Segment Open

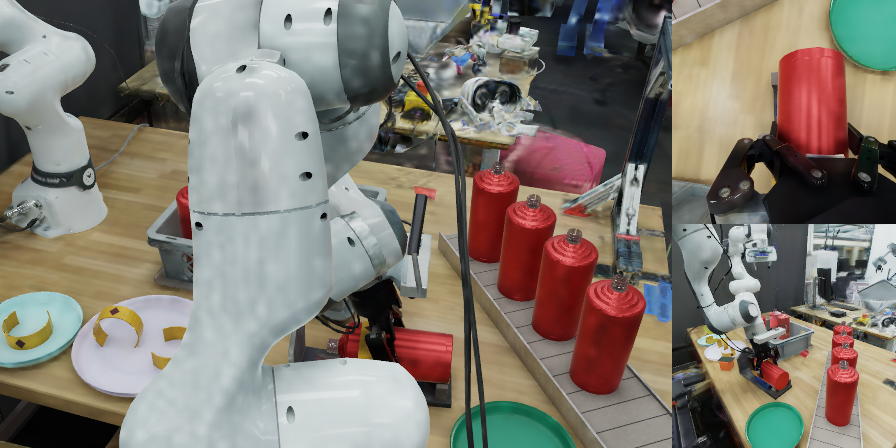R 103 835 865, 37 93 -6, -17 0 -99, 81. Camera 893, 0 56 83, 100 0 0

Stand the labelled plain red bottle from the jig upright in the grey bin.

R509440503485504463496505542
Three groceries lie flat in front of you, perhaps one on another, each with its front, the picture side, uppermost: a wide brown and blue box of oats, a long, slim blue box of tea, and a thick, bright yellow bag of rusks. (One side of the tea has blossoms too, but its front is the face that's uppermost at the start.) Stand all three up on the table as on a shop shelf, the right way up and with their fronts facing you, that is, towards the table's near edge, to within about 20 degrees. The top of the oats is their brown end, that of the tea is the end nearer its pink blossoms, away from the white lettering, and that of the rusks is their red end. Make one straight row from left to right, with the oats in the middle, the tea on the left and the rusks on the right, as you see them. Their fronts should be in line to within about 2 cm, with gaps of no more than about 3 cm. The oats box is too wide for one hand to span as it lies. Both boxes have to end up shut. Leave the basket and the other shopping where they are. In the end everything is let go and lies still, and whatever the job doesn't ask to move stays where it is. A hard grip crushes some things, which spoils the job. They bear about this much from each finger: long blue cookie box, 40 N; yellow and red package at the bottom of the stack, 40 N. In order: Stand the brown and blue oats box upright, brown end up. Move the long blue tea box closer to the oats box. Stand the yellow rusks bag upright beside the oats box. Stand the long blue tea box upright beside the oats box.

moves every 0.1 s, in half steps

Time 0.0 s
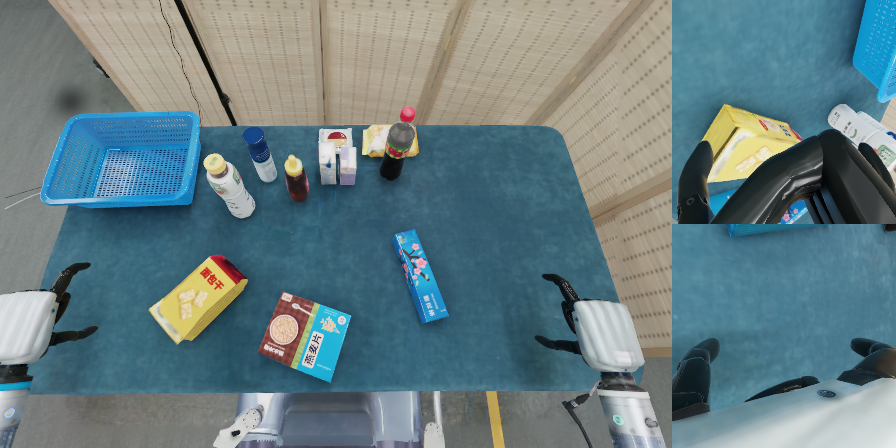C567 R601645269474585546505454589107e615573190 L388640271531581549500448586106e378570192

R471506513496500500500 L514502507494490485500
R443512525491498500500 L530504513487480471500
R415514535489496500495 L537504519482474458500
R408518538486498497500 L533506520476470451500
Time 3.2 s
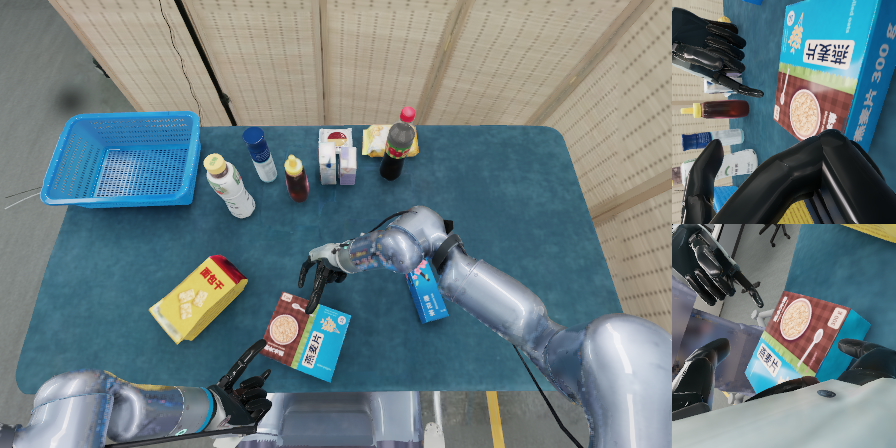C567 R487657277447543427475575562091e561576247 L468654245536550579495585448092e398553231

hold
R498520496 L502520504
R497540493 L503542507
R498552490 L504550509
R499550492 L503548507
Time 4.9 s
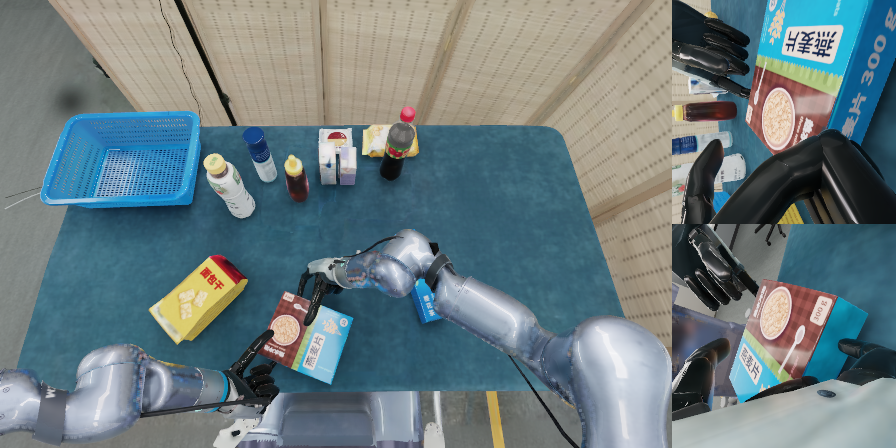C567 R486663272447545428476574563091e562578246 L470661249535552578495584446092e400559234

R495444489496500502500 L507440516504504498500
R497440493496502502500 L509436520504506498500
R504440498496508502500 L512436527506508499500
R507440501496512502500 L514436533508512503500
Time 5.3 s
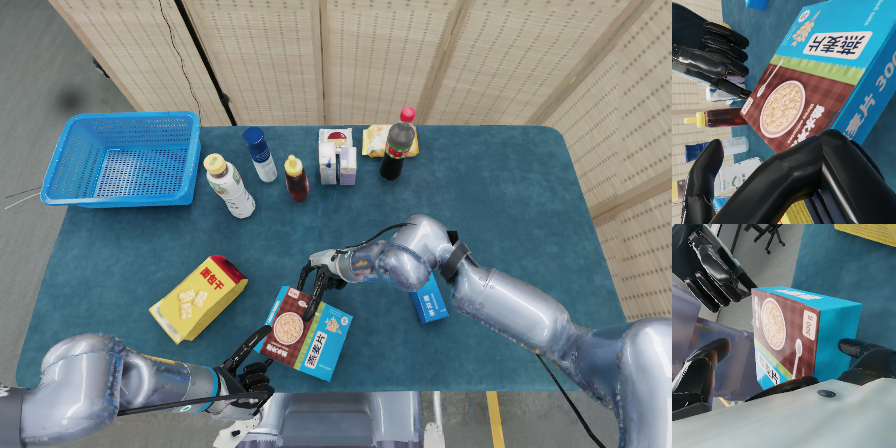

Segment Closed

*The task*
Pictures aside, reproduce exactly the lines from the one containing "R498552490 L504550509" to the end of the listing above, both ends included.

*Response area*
R498552490 L504550509
R499550492 L503548507
Time 4.9 s
C567 R486663272447545428476574563091e562578246 L470661249535552578495584446092e400559234

R495444489496500502500 L507440516504504498500
R497440493496502502500 L509436520504506498500
R504440498496508502500 L512436527506508499500
R507440501496512502500 L514436533508512503500
Time 5.3 s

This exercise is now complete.